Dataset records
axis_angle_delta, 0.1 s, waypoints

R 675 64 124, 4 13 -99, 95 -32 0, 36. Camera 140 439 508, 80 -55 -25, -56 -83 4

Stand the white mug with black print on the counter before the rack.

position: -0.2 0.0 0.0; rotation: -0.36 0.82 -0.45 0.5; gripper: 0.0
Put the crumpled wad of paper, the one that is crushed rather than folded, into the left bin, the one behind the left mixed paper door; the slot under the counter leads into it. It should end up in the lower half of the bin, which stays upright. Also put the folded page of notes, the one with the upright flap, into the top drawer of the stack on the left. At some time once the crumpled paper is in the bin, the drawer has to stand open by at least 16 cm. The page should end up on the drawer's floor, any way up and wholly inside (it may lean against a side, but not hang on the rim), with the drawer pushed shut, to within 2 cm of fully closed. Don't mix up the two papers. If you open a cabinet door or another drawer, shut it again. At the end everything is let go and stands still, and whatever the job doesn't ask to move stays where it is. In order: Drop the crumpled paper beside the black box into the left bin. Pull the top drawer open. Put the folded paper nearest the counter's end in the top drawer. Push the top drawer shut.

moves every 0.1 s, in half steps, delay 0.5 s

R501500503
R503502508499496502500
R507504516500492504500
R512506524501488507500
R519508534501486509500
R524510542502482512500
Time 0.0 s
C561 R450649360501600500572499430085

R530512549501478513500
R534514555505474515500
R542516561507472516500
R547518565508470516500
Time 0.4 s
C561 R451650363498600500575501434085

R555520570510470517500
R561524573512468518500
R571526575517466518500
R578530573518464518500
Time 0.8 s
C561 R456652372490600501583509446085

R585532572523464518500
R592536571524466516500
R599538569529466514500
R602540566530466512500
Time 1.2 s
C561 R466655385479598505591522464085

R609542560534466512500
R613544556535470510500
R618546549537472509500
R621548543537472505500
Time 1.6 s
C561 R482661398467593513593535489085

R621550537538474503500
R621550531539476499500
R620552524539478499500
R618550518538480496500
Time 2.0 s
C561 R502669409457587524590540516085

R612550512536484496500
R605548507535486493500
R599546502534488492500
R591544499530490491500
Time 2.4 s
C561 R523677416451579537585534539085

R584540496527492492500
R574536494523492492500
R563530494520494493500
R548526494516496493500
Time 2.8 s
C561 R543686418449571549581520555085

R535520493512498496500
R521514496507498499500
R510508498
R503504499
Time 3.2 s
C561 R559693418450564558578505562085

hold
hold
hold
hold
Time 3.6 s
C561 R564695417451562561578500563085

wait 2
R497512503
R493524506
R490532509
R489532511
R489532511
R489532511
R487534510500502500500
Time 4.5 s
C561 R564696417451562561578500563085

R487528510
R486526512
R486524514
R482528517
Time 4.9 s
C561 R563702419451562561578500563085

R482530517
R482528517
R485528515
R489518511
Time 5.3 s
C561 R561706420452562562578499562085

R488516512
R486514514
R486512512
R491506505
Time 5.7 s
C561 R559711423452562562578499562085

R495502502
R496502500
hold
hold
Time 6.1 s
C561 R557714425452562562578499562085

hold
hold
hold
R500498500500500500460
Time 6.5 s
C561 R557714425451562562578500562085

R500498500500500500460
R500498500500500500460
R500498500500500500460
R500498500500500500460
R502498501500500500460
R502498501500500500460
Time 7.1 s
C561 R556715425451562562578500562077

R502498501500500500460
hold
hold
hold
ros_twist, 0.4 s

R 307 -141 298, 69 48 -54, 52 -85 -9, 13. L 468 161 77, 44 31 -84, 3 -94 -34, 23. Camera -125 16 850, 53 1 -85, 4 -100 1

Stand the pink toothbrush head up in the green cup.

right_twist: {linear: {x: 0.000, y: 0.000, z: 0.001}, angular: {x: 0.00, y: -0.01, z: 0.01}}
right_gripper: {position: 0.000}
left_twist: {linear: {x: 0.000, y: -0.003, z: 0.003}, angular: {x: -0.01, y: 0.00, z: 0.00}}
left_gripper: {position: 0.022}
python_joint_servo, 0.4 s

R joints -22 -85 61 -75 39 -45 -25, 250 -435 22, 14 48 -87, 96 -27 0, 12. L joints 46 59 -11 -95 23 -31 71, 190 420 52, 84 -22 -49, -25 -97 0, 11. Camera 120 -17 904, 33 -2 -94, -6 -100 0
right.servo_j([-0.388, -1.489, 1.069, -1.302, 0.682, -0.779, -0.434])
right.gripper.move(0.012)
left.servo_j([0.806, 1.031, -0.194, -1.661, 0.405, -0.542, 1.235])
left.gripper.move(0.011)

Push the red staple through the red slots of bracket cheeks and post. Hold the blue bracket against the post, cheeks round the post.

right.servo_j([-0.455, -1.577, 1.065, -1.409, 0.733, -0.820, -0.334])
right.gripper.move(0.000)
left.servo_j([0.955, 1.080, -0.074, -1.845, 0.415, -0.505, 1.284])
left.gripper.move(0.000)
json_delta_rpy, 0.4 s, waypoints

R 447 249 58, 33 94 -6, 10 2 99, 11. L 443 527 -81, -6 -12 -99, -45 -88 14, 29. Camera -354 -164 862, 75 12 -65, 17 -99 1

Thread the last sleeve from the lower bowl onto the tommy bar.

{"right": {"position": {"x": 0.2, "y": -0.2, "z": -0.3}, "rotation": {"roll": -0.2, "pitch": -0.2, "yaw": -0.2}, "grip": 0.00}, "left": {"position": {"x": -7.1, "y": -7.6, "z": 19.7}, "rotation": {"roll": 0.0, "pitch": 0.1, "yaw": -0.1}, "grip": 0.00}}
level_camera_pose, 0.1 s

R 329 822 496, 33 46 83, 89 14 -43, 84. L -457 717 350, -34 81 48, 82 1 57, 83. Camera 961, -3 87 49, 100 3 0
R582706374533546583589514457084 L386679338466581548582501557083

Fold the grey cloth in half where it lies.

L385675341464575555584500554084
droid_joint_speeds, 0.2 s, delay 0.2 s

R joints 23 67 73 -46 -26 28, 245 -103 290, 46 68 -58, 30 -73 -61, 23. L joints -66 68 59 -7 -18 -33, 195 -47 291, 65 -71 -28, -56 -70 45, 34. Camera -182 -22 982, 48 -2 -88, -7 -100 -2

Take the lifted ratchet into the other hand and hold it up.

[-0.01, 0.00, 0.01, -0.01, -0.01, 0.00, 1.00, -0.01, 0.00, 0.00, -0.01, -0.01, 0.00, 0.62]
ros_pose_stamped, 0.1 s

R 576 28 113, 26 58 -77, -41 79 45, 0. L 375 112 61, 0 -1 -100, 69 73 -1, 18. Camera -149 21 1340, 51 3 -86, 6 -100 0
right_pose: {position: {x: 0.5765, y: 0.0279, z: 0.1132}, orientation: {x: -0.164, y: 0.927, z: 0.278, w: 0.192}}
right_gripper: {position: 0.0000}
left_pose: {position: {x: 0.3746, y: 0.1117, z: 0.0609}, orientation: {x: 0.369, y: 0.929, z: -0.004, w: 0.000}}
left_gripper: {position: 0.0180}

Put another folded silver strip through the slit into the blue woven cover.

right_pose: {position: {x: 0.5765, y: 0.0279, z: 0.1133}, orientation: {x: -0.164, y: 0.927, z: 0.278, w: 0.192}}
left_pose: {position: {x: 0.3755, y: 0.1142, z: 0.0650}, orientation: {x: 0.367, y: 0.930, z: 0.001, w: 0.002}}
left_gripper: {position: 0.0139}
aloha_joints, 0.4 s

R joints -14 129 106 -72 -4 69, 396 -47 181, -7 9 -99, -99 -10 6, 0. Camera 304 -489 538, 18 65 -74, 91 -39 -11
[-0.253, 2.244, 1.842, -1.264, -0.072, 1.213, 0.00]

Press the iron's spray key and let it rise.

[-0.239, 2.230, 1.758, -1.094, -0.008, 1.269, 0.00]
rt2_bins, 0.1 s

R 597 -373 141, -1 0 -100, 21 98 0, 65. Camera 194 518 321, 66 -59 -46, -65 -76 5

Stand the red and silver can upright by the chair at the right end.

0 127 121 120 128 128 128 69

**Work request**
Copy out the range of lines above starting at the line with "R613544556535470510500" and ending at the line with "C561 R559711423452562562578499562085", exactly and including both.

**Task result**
R613544556535470510500
R618546549537472509500
R621548543537472505500
Time 1.6 s
C561 R482661398467593513593535489085

R621550537538474503500
R621550531539476499500
R620552524539478499500
R618550518538480496500
Time 2.0 s
C561 R502669409457587524590540516085

R612550512536484496500
R605548507535486493500
R599546502534488492500
R591544499530490491500
Time 2.4 s
C561 R523677416451579537585534539085

R584540496527492492500
R574536494523492492500
R563530494520494493500
R548526494516496493500
Time 2.8 s
C561 R543686418449571549581520555085

R535520493512498496500
R521514496507498499500
R510508498
R503504499
Time 3.2 s
C561 R559693418450564558578505562085

hold
hold
hold
hold
Time 3.6 s
C561 R564695417451562561578500563085

wait 2
R497512503
R493524506
R490532509
R489532511
R489532511
R489532511
R487534510500502500500
Time 4.5 s
C561 R564696417451562561578500563085

R487528510
R486526512
R486524514
R482528517
Time 4.9 s
C561 R563702419451562561578500563085

R482530517
R482528517
R485528515
R489518511
Time 5.3 s
C561 R561706420452562562578499562085

R488516512
R486514514
R486512512
R491506505
Time 5.7 s
C561 R559711423452562562578499562085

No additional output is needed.